Оглядываясь назад, я вижу, что с Агнессой это оказалось легче, чем с двумя другими. Несмотря на то, что в Сети не нашлось ни одной ее фотографии. Я снова должна благодарить милую разговорчивую польку-домработницу. Несколько лет после смерти папаши Эгги, как выяснилось, порхала в свое удовольствие между яркими огнями Лондона, Москвы и Минска, но потом ее туфельки для путешествий убрались в шкаф. Во всех трех городах она собирала табуны игрушечных мальчиков для развлечений. Двадцатилетних половозрелых жеребцов с выпуклостями в положенных местах. За папашины деньги, разумеется. В конце концов она втюрилась в модель Кельвина Кляйна двадцати одного года от роду, который потом бросил ее ради болонки помоложе с кошельком потуже. За шесть месяцев до того, как я уплыла из Сент-Огастина, она ретировалась в старый папашин котонский дом – зализывать полученные из-за собственной дурости раны.
Слава тебе, Господи, за это.
Я оказалась бы в большой заднице, если бы в ночь, когда Марк решил утопить меня в Кэме, Эгги не накачалась бы в Котоне наркотой до почти полной отключки.
Бог ты мой, сколько я в тот вечер наделала глупых ошибок. Чуть все не испортила. Первая – я ни с того ни с сего устроила заваруху с детективом. Пока дожидалась в «фиате» подходящего момента, чтобы забраться в кабинет Марка.

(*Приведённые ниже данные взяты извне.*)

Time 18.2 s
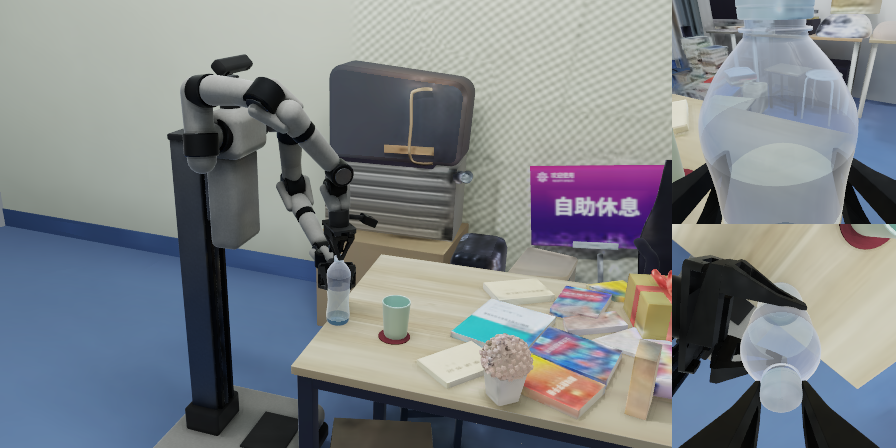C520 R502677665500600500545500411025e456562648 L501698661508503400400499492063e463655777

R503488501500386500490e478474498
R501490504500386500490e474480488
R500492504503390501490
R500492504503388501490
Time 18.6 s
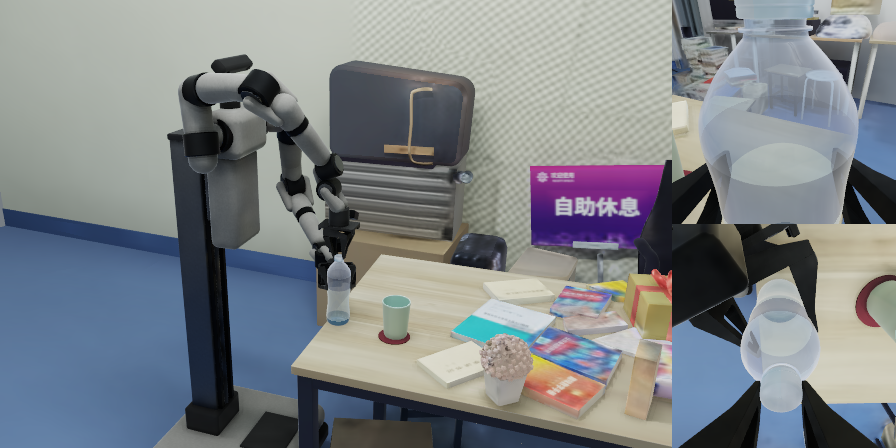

Но черт возьми, как же я удивилась, узнав пробегавшего мимо человека. Ну и разозлилась, блин. Этот самодовольный идиот мог расстроить все планы. Это его надо благодарить за то, что у меня помутилось в голове. Что и привело меня ко второй грубой ошибке. Мне хватило тупости ввалиться к Марку в кабинет, когда он еще только ужинал со своей моно.